Saturday, October 4, 2008

sorry, folks

Yeah, I finally set a solid schedule for updates and i fuck up the first time. real, smooth, Eric. anywho, my shift and enter keys are fucked up on my keyboard so it's a real pain in the ass to type anything, so i'm gonna keep these short for a while till i get things back on track. As for updats, i finally snatched a job, so i won't be as panicky for a while, though if you get to know anything about me, you should know i'm a cynical son of a bitch, so something bad's gonna rear it's ugly face soon. I just know it. Best friend's been awfully friendly lately. You know, too friendly? Like, i've probably seen him more often the past week than the previous month combined. it's weird, is all. i'm probably giving the guy too much credit since he can hardly plan an evening with his friends let alone some dastardly scheme that will leave me reeling and wanting to seek revenge in 10 years time.

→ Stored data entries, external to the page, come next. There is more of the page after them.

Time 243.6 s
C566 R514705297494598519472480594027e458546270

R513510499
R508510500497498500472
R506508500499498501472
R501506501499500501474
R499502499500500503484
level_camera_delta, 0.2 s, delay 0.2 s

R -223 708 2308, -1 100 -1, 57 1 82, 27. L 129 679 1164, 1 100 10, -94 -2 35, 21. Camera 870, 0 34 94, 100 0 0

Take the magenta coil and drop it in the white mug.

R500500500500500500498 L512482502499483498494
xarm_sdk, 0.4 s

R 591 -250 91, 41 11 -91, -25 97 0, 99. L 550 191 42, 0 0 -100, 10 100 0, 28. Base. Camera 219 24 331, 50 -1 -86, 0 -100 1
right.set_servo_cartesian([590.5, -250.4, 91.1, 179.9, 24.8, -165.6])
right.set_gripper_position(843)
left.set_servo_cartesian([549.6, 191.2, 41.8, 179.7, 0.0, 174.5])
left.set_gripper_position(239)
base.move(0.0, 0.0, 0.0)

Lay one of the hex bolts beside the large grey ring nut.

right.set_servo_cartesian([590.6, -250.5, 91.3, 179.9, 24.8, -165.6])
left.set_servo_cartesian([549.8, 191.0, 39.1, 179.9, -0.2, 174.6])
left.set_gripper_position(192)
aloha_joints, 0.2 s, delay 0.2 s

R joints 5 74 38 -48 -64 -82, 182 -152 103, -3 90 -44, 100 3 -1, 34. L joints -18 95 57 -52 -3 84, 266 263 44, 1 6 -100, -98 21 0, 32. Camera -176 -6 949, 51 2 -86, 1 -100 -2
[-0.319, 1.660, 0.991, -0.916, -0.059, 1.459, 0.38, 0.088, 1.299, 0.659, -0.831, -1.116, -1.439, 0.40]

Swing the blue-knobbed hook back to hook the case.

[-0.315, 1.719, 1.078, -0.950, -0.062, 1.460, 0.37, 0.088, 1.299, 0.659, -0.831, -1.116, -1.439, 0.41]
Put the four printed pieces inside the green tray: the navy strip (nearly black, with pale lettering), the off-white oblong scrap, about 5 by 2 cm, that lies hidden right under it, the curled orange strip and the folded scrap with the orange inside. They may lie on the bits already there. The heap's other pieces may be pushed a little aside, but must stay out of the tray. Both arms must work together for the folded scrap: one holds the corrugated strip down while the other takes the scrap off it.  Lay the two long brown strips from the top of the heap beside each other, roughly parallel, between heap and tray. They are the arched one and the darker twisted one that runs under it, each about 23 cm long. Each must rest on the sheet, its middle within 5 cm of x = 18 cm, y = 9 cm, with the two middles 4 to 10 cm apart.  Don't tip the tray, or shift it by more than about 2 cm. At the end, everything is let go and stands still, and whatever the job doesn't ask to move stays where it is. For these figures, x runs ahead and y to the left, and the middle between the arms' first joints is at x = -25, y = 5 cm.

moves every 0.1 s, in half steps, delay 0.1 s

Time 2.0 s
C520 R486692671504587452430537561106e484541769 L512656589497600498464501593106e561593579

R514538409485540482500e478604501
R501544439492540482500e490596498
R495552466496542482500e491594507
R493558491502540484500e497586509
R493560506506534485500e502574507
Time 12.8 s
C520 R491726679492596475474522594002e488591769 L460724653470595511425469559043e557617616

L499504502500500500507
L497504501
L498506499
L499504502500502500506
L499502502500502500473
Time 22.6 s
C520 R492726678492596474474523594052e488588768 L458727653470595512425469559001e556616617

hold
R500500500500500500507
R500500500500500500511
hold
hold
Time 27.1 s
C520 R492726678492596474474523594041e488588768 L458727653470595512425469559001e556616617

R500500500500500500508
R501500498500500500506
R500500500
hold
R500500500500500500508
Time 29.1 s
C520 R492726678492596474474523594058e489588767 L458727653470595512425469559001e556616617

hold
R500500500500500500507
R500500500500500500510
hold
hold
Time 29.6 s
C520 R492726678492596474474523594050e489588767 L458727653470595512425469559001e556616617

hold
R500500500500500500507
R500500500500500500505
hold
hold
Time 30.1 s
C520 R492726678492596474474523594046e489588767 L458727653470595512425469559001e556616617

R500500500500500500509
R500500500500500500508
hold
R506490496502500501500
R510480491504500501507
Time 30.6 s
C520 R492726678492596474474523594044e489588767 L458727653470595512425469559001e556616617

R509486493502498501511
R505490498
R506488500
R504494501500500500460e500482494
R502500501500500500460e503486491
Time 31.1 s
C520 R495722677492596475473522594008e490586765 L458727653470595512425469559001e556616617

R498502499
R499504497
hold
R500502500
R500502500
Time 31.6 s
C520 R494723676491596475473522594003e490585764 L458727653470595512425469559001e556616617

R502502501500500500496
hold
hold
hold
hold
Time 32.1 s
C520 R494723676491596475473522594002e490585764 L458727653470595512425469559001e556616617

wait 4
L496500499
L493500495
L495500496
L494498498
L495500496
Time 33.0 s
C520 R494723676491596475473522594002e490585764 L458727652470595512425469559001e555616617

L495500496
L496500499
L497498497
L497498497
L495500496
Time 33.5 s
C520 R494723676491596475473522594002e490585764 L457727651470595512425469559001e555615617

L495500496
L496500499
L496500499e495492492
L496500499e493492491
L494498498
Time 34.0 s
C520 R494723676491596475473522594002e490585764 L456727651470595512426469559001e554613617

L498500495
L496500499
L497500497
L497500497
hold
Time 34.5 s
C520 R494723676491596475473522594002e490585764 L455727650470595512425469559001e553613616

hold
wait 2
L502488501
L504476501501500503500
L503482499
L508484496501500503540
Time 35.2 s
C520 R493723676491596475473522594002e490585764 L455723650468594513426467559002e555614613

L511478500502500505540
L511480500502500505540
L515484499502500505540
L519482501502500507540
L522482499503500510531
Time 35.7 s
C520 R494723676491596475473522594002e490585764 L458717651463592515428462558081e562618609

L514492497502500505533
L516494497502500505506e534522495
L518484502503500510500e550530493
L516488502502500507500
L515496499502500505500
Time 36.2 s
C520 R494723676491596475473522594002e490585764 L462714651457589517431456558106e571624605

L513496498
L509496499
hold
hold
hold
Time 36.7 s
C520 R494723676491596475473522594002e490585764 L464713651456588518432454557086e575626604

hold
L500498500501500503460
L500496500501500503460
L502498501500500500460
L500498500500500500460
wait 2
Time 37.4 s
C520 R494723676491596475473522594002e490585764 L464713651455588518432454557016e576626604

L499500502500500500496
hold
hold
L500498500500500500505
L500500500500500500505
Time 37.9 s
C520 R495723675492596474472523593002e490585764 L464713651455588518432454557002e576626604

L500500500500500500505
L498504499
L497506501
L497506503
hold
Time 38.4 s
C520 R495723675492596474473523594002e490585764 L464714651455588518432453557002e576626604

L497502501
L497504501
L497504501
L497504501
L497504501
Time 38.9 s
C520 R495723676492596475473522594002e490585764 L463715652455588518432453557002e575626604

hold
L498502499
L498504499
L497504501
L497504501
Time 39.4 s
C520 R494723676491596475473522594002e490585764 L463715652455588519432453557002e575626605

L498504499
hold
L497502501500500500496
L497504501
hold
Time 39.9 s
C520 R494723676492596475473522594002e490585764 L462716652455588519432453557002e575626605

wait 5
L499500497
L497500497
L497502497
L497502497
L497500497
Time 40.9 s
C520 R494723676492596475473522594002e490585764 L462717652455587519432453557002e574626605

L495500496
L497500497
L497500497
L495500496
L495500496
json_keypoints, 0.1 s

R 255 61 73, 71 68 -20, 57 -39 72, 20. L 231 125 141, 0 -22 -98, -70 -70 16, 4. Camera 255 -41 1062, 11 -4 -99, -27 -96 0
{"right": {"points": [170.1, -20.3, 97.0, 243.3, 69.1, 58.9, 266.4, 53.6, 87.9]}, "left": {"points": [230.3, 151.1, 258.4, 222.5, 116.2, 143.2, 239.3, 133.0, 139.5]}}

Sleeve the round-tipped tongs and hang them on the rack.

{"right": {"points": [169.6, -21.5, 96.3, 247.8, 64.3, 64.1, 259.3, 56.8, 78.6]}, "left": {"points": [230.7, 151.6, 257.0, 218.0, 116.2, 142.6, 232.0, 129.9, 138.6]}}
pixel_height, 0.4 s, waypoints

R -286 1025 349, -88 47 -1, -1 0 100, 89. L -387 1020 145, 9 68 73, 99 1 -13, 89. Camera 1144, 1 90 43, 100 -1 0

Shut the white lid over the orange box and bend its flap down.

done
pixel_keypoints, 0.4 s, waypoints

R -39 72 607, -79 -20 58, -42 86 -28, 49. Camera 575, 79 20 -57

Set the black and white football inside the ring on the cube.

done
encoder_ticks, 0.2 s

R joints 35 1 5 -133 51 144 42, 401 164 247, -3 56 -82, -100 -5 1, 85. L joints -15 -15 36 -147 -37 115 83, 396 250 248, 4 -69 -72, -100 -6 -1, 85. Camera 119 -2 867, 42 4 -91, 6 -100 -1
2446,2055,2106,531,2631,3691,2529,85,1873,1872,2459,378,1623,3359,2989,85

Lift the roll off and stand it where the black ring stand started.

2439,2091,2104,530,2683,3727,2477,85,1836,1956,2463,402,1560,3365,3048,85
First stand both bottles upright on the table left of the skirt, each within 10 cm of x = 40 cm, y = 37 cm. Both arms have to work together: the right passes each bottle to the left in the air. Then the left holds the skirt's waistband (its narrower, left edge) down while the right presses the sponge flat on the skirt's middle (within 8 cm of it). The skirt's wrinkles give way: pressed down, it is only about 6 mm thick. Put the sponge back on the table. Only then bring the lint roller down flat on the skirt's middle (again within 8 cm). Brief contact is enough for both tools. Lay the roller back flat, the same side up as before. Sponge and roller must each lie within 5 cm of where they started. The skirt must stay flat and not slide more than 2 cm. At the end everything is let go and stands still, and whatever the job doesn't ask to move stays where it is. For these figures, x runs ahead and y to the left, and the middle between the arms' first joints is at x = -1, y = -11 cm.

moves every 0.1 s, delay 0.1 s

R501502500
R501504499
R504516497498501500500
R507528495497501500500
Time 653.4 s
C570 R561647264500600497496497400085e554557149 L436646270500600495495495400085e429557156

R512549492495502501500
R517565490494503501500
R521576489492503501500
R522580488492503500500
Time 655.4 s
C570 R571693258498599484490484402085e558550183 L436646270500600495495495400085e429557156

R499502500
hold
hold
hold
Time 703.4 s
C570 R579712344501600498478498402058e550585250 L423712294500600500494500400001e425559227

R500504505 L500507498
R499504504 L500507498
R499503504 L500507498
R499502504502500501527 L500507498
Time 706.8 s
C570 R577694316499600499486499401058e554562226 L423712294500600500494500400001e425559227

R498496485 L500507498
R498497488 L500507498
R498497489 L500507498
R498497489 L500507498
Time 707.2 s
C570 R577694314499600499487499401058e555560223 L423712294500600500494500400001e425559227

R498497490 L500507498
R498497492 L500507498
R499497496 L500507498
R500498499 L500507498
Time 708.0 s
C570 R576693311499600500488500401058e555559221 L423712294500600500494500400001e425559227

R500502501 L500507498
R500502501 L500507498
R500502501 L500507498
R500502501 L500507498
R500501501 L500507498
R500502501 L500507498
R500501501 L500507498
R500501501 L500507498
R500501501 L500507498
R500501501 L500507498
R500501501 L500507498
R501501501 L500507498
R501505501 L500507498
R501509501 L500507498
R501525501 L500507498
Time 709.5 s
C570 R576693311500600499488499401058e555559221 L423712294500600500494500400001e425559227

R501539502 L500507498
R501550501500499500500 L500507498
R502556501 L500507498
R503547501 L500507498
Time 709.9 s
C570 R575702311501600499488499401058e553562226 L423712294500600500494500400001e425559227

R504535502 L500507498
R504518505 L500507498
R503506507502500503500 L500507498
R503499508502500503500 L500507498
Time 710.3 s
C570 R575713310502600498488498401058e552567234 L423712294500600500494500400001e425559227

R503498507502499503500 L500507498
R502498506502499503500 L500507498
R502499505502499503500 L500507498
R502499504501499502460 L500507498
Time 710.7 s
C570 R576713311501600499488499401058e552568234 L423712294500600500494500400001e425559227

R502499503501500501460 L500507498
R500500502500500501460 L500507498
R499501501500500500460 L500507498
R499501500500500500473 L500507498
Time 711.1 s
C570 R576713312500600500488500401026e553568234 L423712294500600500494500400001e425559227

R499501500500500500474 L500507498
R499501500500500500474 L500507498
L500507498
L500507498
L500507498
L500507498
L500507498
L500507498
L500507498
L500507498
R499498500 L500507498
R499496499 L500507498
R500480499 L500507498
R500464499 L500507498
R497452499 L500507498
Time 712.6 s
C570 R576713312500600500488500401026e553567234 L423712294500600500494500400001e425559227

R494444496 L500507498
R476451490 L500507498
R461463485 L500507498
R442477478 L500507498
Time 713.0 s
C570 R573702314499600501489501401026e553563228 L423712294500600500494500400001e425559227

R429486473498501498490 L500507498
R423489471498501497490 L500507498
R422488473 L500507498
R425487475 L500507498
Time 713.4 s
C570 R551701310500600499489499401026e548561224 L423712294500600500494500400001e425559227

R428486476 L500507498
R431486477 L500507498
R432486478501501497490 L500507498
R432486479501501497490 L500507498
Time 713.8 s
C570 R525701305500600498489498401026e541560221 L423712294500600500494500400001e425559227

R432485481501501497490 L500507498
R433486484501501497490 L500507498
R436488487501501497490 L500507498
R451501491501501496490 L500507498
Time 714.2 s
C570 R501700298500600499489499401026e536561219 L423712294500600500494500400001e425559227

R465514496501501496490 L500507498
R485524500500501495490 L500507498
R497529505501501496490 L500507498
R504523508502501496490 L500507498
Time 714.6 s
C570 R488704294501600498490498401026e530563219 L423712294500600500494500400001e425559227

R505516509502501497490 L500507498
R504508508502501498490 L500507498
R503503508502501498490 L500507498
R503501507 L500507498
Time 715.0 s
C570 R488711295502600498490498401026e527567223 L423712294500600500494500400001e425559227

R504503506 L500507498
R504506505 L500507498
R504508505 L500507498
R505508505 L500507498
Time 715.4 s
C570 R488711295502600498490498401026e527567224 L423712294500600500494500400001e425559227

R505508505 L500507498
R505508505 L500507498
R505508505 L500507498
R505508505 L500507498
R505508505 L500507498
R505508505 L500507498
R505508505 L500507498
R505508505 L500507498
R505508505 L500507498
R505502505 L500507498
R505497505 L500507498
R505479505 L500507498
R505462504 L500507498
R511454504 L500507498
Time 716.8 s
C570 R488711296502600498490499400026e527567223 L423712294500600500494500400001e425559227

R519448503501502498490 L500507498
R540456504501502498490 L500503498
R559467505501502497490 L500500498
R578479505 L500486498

adittedly, i'm sure some of you are thinking," you're a real prick, eric, talking about your friend behind his back like that." i won't argue with you. it is underhanded and low and stupid. but it's just how my mind works and i need a medium in which to vent and i've done everything else, and this seems to work for me cuz someone might see it and tell me to fuck off or actually decide on some constructive criticism is in order. i just want feedback, cuz i've had a tough time for a while and i just want to write what i feel, have people see it, and be like, " This kid is on to something," or "i think i could offer my 2 cents. i don't mean to be a jerk, but i've almost died holding everything in and i've got nothing else to do but type on here. Everybody else i want to talk to thinks i'm nearly clinically insane, or at least getting there.

Longer than i wanted it to be. night, kids.